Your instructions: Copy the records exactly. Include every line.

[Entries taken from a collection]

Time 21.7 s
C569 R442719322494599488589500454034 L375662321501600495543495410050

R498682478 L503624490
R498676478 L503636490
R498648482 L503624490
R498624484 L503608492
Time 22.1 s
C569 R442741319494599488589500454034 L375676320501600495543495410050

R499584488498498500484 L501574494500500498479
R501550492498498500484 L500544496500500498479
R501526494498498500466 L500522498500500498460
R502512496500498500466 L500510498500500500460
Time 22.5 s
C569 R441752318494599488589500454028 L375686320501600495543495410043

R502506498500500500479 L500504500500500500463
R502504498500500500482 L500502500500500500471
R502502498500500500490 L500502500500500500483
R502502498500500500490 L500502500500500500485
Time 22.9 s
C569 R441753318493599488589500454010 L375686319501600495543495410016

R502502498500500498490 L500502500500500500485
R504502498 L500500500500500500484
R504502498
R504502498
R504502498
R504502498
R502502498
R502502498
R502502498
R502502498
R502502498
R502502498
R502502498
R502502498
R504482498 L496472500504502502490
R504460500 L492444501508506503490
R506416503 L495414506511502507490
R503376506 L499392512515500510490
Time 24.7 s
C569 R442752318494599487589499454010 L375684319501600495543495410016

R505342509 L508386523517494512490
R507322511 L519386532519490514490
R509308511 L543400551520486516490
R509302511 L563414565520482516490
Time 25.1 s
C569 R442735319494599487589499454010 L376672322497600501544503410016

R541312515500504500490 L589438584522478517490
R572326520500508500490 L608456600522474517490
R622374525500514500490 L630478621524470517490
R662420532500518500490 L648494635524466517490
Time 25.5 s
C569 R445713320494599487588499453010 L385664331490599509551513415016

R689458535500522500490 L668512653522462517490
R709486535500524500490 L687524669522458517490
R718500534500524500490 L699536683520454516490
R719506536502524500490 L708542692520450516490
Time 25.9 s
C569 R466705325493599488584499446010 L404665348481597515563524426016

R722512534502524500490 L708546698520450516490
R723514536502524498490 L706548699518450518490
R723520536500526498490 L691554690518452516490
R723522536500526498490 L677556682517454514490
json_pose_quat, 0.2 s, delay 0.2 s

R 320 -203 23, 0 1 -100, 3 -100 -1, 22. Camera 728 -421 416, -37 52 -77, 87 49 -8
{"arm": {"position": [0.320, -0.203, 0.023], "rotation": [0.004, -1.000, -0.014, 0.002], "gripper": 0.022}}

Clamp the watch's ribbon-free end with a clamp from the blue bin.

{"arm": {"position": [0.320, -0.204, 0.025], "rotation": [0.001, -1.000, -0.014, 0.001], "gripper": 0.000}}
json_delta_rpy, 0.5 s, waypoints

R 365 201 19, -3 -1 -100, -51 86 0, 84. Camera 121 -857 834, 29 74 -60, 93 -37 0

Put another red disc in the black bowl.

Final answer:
Time 21.7 s
C569 R442719322494599488589500454034 L375662321501600495543495410050

R498682478 L503624490
R498676478 L503636490
R498648482 L503624490
R498624484 L503608492
Time 22.1 s
C569 R442741319494599488589500454034 L375676320501600495543495410050

R499584488498498500484 L501574494500500498479
R501550492498498500484 L500544496500500498479
R501526494498498500466 L500522498500500498460
R502512496500498500466 L500510498500500500460
Time 22.5 s
C569 R441752318494599488589500454028 L375686320501600495543495410043

R502506498500500500479 L500504500500500500463
R502504498500500500482 L500502500500500500471
R502502498500500500490 L500502500500500500483
R502502498500500500490 L500502500500500500485
Time 22.9 s
C569 R441753318493599488589500454010 L375686319501600495543495410016

R502502498500500498490 L500502500500500500485
R504502498 L500500500500500500484
R504502498
R504502498
R504502498
R504502498
R502502498
R502502498
R502502498
R502502498
R502502498
R502502498
R502502498
R502502498
R504482498 L496472500504502502490
R504460500 L492444501508506503490
R506416503 L495414506511502507490
R503376506 L499392512515500510490
Time 24.7 s
C569 R442752318494599487589499454010 L375684319501600495543495410016

R505342509 L508386523517494512490
R507322511 L519386532519490514490
R509308511 L543400551520486516490
R509302511 L563414565520482516490
Time 25.1 s
C569 R442735319494599487589499454010 L376672322497600501544503410016

R541312515500504500490 L589438584522478517490
R572326520500508500490 L608456600522474517490
R622374525500514500490 L630478621524470517490
R662420532500518500490 L648494635524466517490
Time 25.5 s
C569 R445713320494599487588499453010 L385664331490599509551513415016

R689458535500522500490 L668512653522462517490
R709486535500524500490 L687524669522458517490
R718500534500524500490 L699536683520454516490
R719506536502524500490 L708542692520450516490
Time 25.9 s
C569 R466705325493599488584499446010 L404665348481597515563524426016

R722512534502524500490 L708546698520450516490
R723514536502524498490 L706548699518450518490
R723520536500526498490 L691554690518452516490
R723522536500526498490 L677556682517454514490
json_pose_quat, 0.2 s, delay 0.2 s

R 320 -203 23, 0 1 -100, 3 -100 -1, 22. Camera 728 -421 416, -37 52 -77, 87 49 -8
{"arm": {"position": [0.320, -0.203, 0.023], "rotation": [0.004, -1.000, -0.014, 0.002], "gripper": 0.022}}

Clamp the watch's ribbon-free end with a clamp from the blue bin.

{"arm": {"position": [0.320, -0.204, 0.025], "rotation": [0.001, -1.000, -0.014, 0.001], "gripper": 0.000}}
json_delta_rpy, 0.5 s, waypoints

R 365 201 19, -3 -1 -100, -51 86 0, 84. Camera 121 -857 834, 29 74 -60, 93 -37 0

Put another red disc in the black bowl.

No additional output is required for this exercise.